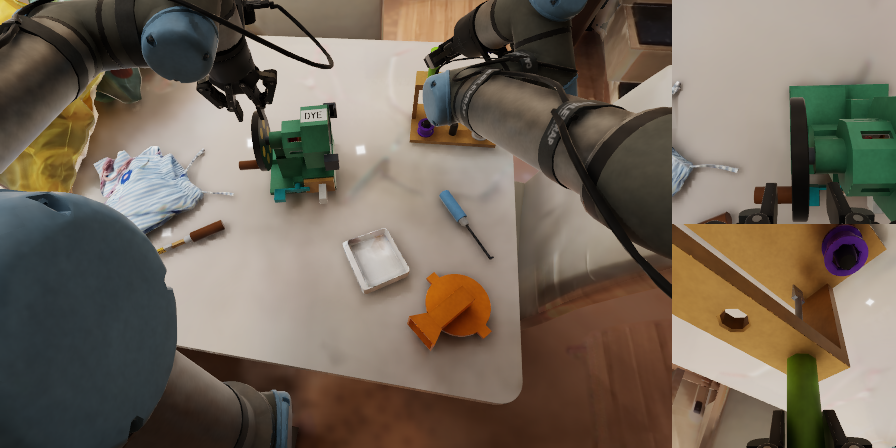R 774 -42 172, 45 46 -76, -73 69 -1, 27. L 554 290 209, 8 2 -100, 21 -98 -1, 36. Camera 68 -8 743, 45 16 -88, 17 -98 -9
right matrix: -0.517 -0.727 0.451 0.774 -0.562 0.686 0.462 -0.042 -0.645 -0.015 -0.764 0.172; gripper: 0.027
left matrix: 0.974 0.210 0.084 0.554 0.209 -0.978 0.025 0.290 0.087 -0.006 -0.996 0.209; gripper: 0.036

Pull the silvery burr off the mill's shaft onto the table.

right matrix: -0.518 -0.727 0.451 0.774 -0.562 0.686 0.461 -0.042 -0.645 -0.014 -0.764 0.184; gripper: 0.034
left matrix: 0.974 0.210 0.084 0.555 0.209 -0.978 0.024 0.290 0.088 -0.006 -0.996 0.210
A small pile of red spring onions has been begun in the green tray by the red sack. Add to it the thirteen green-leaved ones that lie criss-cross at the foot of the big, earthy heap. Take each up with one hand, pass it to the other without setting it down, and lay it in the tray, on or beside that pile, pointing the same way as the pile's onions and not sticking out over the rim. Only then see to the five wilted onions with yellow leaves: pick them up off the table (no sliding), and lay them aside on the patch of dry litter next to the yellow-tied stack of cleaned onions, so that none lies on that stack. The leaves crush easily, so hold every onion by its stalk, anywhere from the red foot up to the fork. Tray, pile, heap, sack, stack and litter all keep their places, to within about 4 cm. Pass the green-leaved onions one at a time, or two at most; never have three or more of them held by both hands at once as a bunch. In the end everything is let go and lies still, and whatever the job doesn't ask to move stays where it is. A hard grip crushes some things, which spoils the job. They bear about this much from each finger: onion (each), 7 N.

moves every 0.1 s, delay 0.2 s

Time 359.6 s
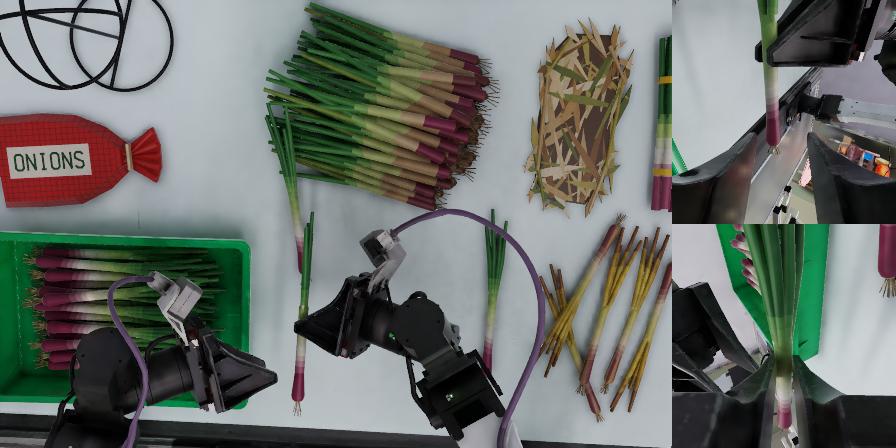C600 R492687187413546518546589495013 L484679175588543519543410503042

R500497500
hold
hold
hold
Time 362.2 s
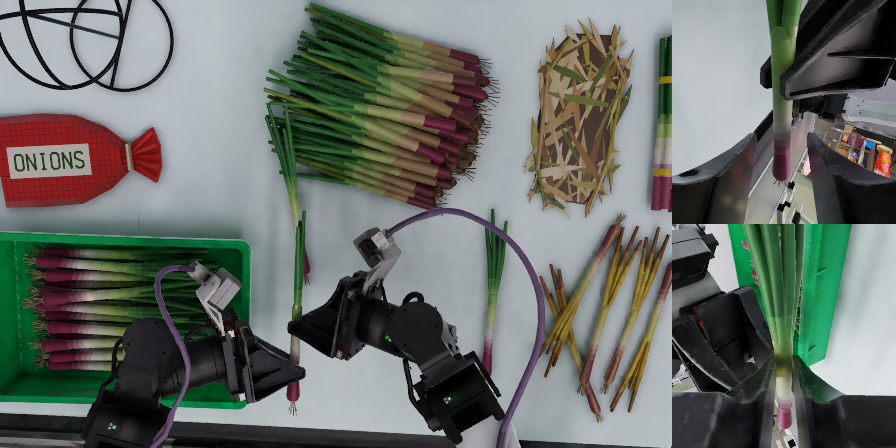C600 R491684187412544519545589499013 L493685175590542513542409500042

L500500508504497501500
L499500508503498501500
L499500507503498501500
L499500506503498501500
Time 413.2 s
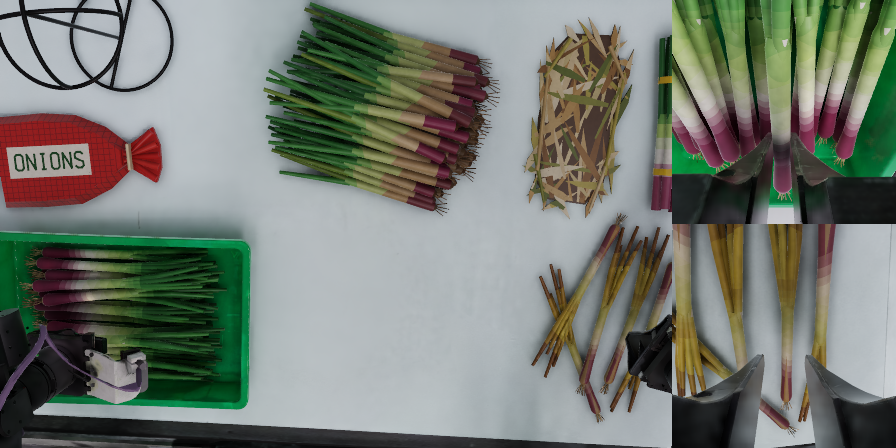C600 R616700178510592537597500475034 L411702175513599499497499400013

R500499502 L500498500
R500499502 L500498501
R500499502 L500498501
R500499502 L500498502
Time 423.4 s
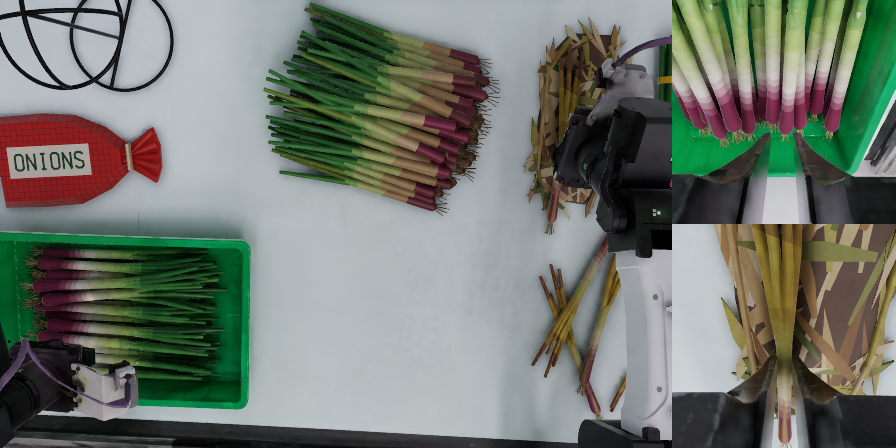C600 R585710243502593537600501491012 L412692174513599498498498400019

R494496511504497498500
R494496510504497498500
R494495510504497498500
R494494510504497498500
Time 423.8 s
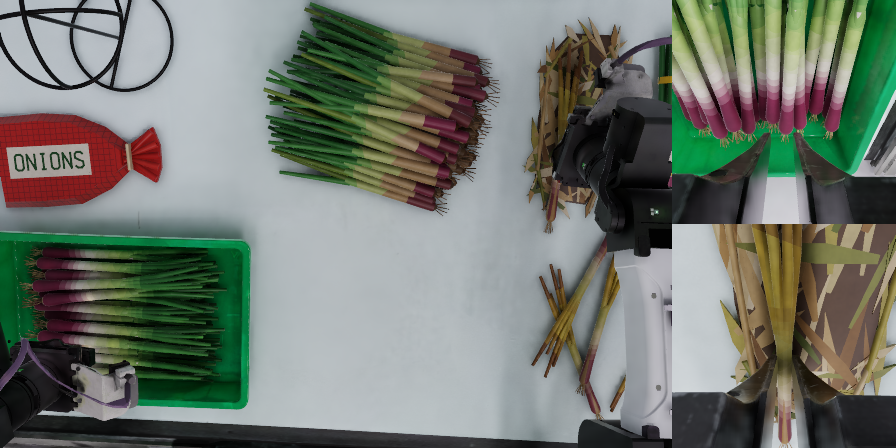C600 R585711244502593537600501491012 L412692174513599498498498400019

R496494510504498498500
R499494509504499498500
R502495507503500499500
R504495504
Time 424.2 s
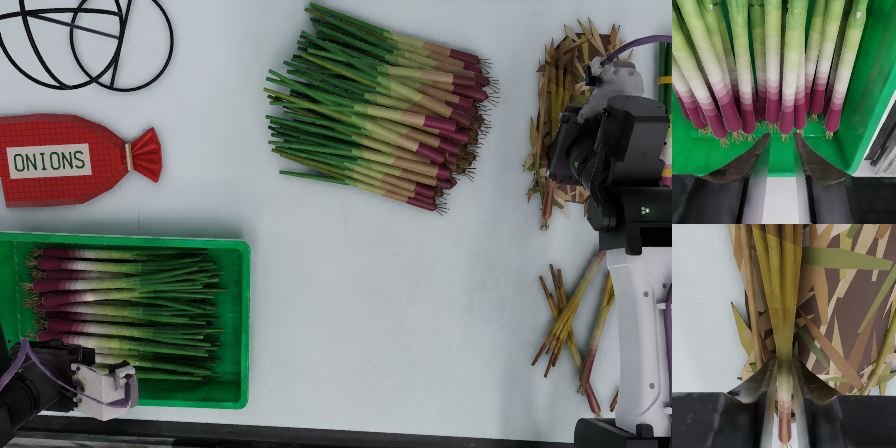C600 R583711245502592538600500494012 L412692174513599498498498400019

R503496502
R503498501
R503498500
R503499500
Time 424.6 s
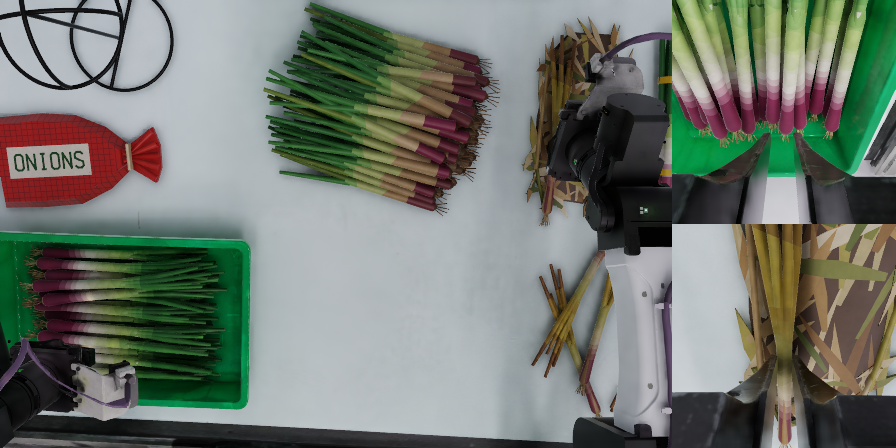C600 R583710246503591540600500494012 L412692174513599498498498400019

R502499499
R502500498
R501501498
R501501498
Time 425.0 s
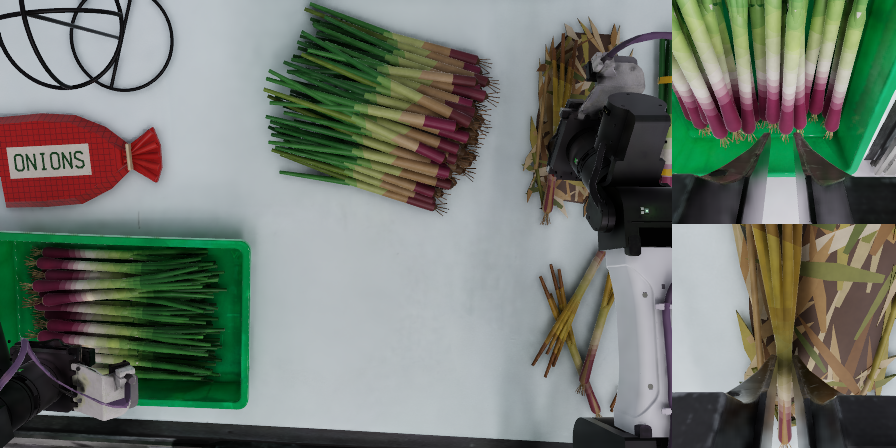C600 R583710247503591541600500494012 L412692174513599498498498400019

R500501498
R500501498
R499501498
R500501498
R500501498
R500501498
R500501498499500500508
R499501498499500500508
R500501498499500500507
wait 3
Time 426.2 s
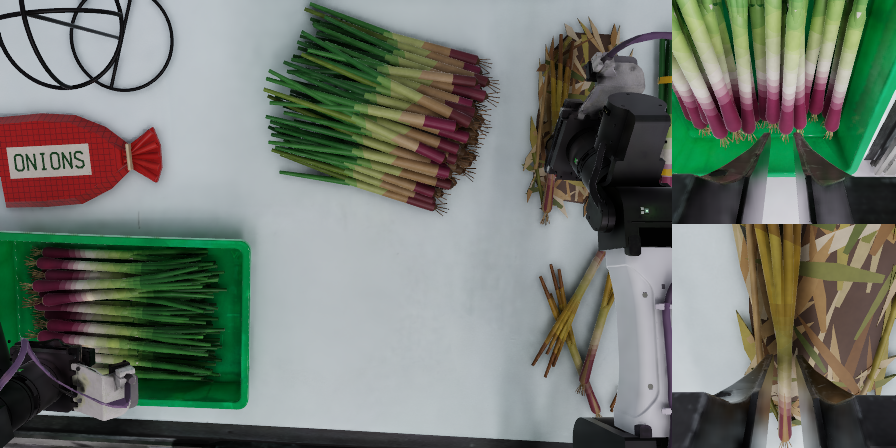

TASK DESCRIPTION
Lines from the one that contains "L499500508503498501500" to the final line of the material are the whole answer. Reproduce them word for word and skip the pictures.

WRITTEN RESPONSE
L499500508503498501500
L499500507503498501500
L499500506503498501500
Time 413.2 s
C600 R616700178510592537597500475034 L411702175513599499497499400013

R500499502 L500498500
R500499502 L500498501
R500499502 L500498501
R500499502 L500498502
Time 423.4 s
C600 R585710243502593537600501491012 L412692174513599498498498400019

R494496511504497498500
R494496510504497498500
R494495510504497498500
R494494510504497498500
Time 423.8 s
C600 R585711244502593537600501491012 L412692174513599498498498400019

R496494510504498498500
R499494509504499498500
R502495507503500499500
R504495504
Time 424.2 s
C600 R583711245502592538600500494012 L412692174513599498498498400019

R503496502
R503498501
R503498500
R503499500
Time 424.6 s
C600 R583710246503591540600500494012 L412692174513599498498498400019

R502499499
R502500498
R501501498
R501501498
Time 425.0 s
C600 R583710247503591541600500494012 L412692174513599498498498400019

R500501498
R500501498
R499501498
R500501498
R500501498
R500501498
R500501498499500500508
R499501498499500500508
R500501498499500500507
wait 3
Time 426.2 s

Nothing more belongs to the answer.